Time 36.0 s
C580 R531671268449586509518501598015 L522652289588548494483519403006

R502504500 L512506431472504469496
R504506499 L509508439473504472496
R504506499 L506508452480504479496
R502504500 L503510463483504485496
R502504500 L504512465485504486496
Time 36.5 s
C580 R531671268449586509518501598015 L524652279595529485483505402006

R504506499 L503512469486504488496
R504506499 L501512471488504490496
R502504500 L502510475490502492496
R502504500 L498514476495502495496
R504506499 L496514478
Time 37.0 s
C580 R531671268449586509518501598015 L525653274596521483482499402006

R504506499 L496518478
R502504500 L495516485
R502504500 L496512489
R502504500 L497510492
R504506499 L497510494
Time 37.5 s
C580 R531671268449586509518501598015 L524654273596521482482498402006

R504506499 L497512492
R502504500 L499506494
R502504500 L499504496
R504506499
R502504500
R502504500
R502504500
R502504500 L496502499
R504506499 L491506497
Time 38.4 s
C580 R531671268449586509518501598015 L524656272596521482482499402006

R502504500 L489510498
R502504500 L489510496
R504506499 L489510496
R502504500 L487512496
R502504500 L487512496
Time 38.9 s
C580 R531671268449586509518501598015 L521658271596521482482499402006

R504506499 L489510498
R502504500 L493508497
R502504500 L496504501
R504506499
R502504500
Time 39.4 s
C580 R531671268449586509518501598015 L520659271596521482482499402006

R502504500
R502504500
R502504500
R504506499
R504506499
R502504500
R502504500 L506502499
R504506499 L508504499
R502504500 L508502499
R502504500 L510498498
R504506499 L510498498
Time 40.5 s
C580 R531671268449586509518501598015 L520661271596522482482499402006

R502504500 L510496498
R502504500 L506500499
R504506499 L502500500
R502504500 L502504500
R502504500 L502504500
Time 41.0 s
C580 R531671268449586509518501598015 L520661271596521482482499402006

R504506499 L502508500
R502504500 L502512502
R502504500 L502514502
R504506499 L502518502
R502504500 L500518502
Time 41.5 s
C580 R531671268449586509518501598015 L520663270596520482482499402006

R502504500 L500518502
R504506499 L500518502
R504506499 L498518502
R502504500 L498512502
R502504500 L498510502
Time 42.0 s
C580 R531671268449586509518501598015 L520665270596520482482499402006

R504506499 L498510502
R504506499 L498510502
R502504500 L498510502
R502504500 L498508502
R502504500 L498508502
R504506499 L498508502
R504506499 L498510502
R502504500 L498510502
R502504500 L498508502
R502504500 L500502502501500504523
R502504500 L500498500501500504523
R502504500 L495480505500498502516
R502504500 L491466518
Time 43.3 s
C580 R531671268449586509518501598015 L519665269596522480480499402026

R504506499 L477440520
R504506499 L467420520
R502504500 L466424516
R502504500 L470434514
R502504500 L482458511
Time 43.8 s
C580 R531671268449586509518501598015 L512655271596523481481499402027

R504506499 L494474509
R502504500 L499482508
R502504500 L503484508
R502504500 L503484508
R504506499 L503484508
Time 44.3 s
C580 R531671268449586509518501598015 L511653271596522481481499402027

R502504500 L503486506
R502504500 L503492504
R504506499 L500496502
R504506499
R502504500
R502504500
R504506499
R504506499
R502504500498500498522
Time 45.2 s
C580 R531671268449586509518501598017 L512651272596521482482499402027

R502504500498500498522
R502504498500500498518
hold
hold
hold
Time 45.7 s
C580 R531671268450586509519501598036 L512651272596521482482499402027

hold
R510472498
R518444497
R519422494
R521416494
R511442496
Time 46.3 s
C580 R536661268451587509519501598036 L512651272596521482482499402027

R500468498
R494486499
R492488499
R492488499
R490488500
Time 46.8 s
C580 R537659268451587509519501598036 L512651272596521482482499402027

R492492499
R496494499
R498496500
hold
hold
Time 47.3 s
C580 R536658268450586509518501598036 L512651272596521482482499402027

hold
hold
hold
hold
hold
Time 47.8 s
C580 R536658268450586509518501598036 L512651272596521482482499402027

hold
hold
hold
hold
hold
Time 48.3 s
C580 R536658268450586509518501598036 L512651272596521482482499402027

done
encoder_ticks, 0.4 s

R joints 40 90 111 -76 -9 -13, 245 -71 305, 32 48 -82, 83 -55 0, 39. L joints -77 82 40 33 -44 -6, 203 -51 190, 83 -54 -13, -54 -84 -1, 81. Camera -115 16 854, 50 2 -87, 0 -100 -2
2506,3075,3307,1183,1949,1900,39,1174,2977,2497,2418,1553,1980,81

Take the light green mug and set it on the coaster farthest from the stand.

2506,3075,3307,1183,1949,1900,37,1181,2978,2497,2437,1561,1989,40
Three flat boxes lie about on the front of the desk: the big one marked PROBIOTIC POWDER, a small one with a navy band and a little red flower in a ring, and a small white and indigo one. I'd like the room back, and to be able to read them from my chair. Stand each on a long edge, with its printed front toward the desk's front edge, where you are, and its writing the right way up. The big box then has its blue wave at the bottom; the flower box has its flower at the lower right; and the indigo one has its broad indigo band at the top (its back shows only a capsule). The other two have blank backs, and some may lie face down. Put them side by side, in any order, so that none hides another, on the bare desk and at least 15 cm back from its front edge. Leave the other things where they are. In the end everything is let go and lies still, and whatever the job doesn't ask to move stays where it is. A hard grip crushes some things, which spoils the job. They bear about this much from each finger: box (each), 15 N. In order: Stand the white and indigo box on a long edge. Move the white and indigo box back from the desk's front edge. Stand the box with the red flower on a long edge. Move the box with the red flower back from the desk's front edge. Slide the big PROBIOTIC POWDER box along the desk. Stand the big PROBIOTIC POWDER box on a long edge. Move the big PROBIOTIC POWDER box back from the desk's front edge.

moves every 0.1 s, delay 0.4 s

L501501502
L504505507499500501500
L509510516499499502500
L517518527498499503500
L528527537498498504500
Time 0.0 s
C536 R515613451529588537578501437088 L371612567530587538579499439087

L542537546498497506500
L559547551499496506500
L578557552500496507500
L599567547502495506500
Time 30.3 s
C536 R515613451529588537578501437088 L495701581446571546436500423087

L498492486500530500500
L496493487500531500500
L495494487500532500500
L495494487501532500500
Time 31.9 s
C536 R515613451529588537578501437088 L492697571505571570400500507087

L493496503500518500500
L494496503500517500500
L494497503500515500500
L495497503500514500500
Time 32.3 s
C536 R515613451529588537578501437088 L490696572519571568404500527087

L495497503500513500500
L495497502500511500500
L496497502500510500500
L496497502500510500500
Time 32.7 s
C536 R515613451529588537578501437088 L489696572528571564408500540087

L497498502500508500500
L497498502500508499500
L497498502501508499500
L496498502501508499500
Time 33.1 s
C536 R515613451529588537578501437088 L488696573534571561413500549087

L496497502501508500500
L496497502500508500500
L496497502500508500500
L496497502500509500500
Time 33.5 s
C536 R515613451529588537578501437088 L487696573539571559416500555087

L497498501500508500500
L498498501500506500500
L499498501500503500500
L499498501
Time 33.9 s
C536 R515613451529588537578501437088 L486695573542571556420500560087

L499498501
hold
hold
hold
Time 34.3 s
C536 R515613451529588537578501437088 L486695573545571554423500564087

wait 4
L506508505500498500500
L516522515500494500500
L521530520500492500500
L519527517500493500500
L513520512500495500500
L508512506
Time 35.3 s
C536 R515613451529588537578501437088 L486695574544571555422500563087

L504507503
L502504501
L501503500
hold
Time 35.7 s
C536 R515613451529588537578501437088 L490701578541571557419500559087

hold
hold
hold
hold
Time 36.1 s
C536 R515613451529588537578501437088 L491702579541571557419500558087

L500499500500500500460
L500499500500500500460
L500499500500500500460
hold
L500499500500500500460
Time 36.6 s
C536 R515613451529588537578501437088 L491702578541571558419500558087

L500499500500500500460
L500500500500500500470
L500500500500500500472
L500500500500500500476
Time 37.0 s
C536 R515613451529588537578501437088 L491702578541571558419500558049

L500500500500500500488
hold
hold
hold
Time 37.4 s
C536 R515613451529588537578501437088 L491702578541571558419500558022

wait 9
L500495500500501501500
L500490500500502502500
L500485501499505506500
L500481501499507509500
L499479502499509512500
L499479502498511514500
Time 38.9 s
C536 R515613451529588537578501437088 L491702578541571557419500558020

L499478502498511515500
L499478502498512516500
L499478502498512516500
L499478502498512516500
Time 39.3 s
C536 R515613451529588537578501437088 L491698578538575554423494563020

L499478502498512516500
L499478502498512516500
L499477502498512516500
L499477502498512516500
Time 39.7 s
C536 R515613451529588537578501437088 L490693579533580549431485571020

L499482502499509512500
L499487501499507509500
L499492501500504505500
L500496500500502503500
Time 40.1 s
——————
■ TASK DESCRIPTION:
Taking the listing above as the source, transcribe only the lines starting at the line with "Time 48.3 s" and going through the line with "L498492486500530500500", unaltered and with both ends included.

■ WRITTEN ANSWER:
Time 48.3 s
C580 R536658268450586509518501598036 L512651272596521482482499402027

done
encoder_ticks, 0.4 s

R joints 40 90 111 -76 -9 -13, 245 -71 305, 32 48 -82, 83 -55 0, 39. L joints -77 82 40 33 -44 -6, 203 -51 190, 83 -54 -13, -54 -84 -1, 81. Camera -115 16 854, 50 2 -87, 0 -100 -2
2506,3075,3307,1183,1949,1900,39,1174,2977,2497,2418,1553,1980,81

Take the light green mug and set it on the coaster farthest from the stand.

2506,3075,3307,1183,1949,1900,37,1181,2978,2497,2437,1561,1989,40
Three flat boxes lie about on the front of the desk: the big one marked PROBIOTIC POWDER, a small one with a navy band and a little red flower in a ring, and a small white and indigo one. I'd like the room back, and to be able to read them from my chair. Stand each on a long edge, with its printed front toward the desk's front edge, where you are, and its writing the right way up. The big box then has its blue wave at the bottom; the flower box has its flower at the lower right; and the indigo one has its broad indigo band at the top (its back shows only a capsule). The other two have blank backs, and some may lie face down. Put them side by side, in any order, so that none hides another, on the bare desk and at least 15 cm back from its front edge. Leave the other things where they are. In the end everything is let go and lies still, and whatever the job doesn't ask to move stays where it is. A hard grip crushes some things, which spoils the job. They bear about this much from each finger: box (each), 15 N. In order: Stand the white and indigo box on a long edge. Move the white and indigo box back from the desk's front edge. Stand the box with the red flower on a long edge. Move the box with the red flower back from the desk's front edge. Slide the big PROBIOTIC POWDER box along the desk. Stand the big PROBIOTIC POWDER box on a long edge. Move the big PROBIOTIC POWDER box back from the desk's front edge.

moves every 0.1 s, delay 0.4 s

L501501502
L504505507499500501500
L509510516499499502500
L517518527498499503500
L528527537498498504500
Time 0.0 s
C536 R515613451529588537578501437088 L371612567530587538579499439087

L542537546498497506500
L559547551499496506500
L578557552500496507500
L599567547502495506500
Time 30.3 s
C536 R515613451529588537578501437088 L495701581446571546436500423087

L498492486500530500500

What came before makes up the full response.